Of course, the ‘extensive discussions’ amongst Parties may suggest that there is no consensus on the correct (manner of) interpretation of Article 4. At least one other Party, China, argues that Article 4 prohibits discharges of radio-active waste into the sea from pipelines.

Will Japanese courts shed light on the matter?

The question of the direct effect of international treaties in Japanese courts is not straightforward. Japan generally follows a monist approach to international law, meaning that treaties do not need to be incorporated in national law. However, treaty provisions are not automatically considered to be self-executing in court proceedings: courts may consider the purposes, meaning, and language of the treaties to evaluate if they can be invoked directly. There is some additional evidence that the Japanese Supreme Court is increasingly open to ‘international law-friendly interpretations’ too.

In 2013, the Sapporo District Court decided that certain provisions of the UN Convention on Biodiversity lacked sufficiently concrete obligations to be applied due to their discretionary language, e.g. ‘as far as possible’. However, this court also noted that treaties can still be relevant as interpretative guidelines, and more importantly, an act of Government might be ‘evaluated as illegal and outstepping discretionary powers’, when the ‘action is clearly against the spirit of the treaty’.

Following this line of reasoning, it might be concluded that the prohibitive language contained in Article 4 is in itself sufficiently concrete and unambiguous: it contains a prohibition.
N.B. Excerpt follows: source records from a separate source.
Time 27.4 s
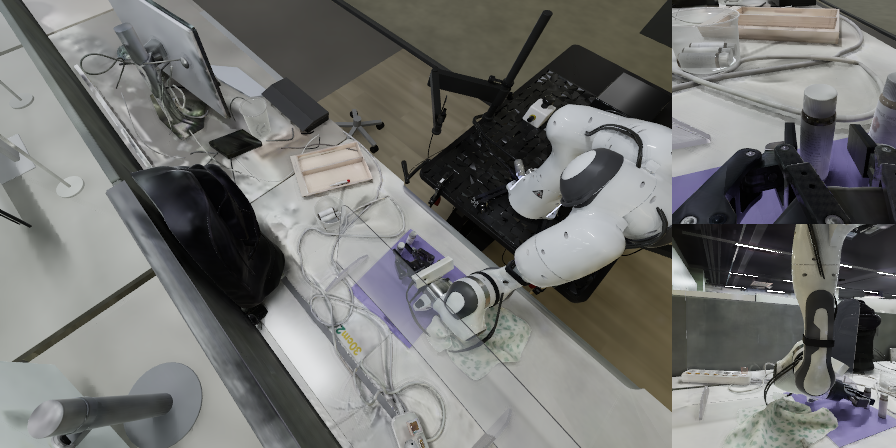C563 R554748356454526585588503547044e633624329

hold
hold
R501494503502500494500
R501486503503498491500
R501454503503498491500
Yet, a decision has to be made as to the ‘correct interpretation’ of its exact scope and content. In short, if accepting that Article 4 LP could be self-executing in terms of imposing an prohibition, the Japanese courts will still have to engage with the larger interpretative question at the heart of Article 4 LP. In this sense, it is of interest that the Sapporo-judgment leaves open the possibility for a wider interpretative role of the LP as an ‘interpretative guideline’, and also supports a more teleological assessment of whether the government may act against ‘the spirit of a treaty’. Does the release of the ALPS-treated waste water go against the ‘spirit’ of the LP, i.e. preventing harm to humans and the environment by prohibiting the dumping of certain wastes into the sea, ‘irrespective’ of the exact nature of the ‘man-made structure’ from which the dumping occurs?

In short, there is no doubt that the Fukushima District Court can contribute to this particular chapter of the international debate on the management of the waste water. It can also contribute to domestic case-law on the role of international law in Japanese courts. It is reminded that the plaintiffs invoke a range of different (inter)national legal provisions together, that may be applied and interpreted in conjunction. In light of the rather hesitant attitude of the Japanese courts towards international law generally, it may also well be that the London Protocol controversy is evaded entirely, in the face of other pertinent questions of law and fact posed by the lawsuit.